Construction began in August 2008 and concluded in November of that year. On June 2, 2019, the Downtown station temporarily closed so that construction on an expanded station (three-track, two-platform) could commence; it was later reopened in early November of that year, but without Saturday service until the end of 2019. Construction on the new station proceeded until October 2020, when the permanent Downtown station opened.

=== Reconstruction ===
In 2015, CapMetro announced its plans to rebuild the Downtown station to allow greater frequency and capacity on the Red Line. Construction on the new station started in 2019 when the existing 1-track, 1-platform station was torn down and a temporary station was built two blocks east of the existing station. The new station was said to have 3 tracks and 2 platforms, and will sit one block east of the existing station, paralleling 4th street between Neches and Red River Street. It will help ease congestion during high passenger volume periods, such as during the SXSW festival held at the adjacent Austin Convention Center.

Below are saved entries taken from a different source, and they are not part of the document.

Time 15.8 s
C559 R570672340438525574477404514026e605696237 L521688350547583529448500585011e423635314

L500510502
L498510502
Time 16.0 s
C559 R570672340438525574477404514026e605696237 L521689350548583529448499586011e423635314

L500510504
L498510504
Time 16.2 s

Traffic on Neches Street heading south will no longer be able to turn right onto 4th street and instead will have to turn around due to the large waiting plaza at the west end of the station. However, the Lance Armstrong Bikeway will continue along 4th street, paralleling the new station and ending at Trinity Street. Cars heading south on Red River Street will no longer be able to turn right onto 4th Street, and will only be able to continue straight along Red River Street, crossing the CapMetro Rail tracks as it does. There will be one one-way westbound traffic lane on the north side of 4th Street between the I-35 frontage road and Red River street, where it then will be forced to turn right or left onto Red River street. The block of 4th street between Trinity and Neches street will be a pedestrian plaza equipped with ticket kiosks, shade trees, and benches.

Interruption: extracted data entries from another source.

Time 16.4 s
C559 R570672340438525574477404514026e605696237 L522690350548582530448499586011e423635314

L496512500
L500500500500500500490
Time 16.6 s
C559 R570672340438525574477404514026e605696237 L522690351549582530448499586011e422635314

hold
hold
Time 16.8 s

In 2019, CapMetro was forced to cut back the design of the new station due to a shortage of labor and tariffs imposed by the Trump administration that raised the price of steel. The changes include shortening the northernmost track to allow it to hold only 1 train instead of 2, reducing the number of shade canopies from 7 to 5, temporarily removing ticketing kiosks, and removing some landscaping and decorative concrete from the pedestrian plaza. The stripped design will reduce the station's capacity from 6 trains to 4 trains, and only the middle of the 3 tracks will be long enough to hold a 2-unit consist. However, the station is designed to allow the northernmost track and platform to be easily extended to allow 2 one-unit trains or 1 two-unit train to sit in the platform, similar to the design of the middle track. This would allow the station to hold up to 5 trains.
The new downtown station will serve the existing Red Line and allow it to increase its frequency to 15 minute headways per direction, replacing the current minimum headway of 30 minutes. The new station will also eventually serve the Green Line, a proposed commuter rail line that will run from the downtown station to as far east as Elgin.

The permanent Downtown station opened on October 19, 2020, several months ahead of schedule and under budget.

With Project Connect, the Green Line will also terminate with the Red Line. The planned light rail will also stop at Downtown.